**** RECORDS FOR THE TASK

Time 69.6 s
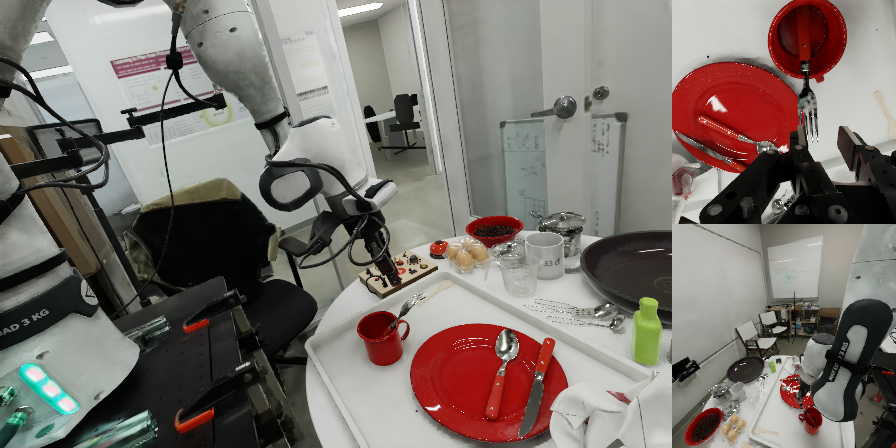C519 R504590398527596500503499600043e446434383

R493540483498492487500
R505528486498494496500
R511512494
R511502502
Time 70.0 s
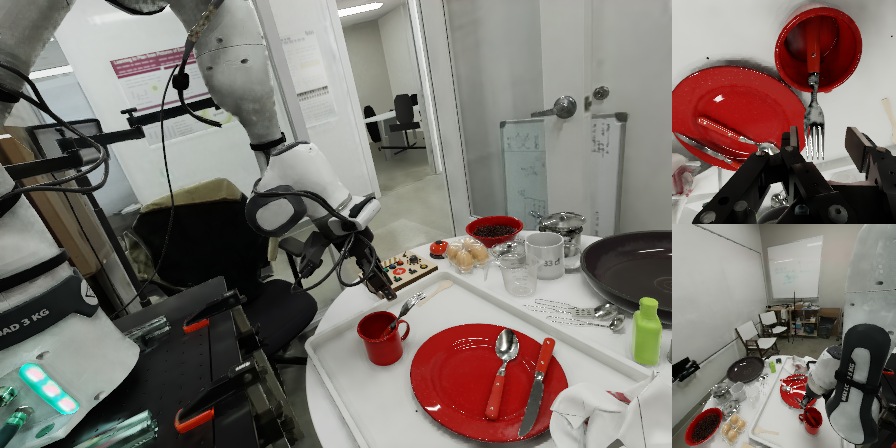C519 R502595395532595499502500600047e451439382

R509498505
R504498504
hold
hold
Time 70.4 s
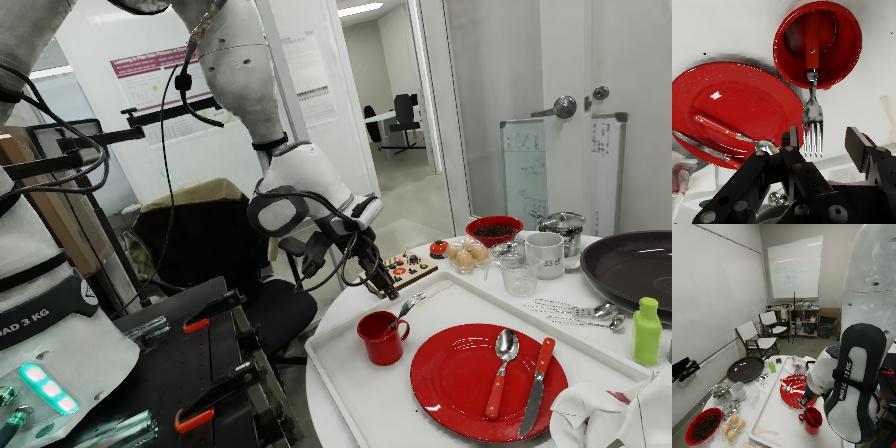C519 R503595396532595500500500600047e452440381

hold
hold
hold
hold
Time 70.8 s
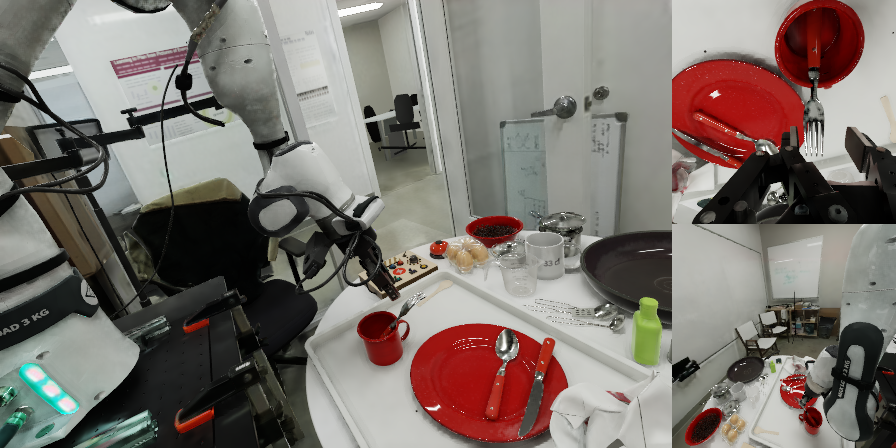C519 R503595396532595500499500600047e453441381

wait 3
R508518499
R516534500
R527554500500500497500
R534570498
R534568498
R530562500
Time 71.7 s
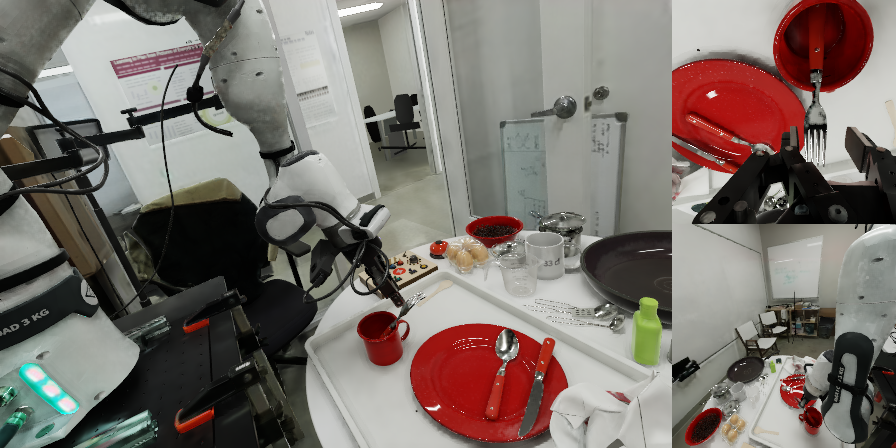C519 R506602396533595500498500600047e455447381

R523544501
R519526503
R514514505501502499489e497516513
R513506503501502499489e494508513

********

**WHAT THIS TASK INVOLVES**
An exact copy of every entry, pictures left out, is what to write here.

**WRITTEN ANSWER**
Time 69.6 s
C519 R504590398527596500503499600043e446434383

R493540483498492487500
R505528486498494496500
R511512494
R511502502
Time 70.0 s
C519 R502595395532595499502500600047e451439382

R509498505
R504498504
hold
hold
Time 70.4 s
C519 R503595396532595500500500600047e452440381

hold
hold
hold
hold
Time 70.8 s
C519 R503595396532595500499500600047e453441381

wait 3
R508518499
R516534500
R527554500500500497500
R534570498
R534568498
R530562500
Time 71.7 s
C519 R506602396533595500498500600047e455447381

R523544501
R519526503
R514514505501502499489e497516513
R513506503501502499489e494508513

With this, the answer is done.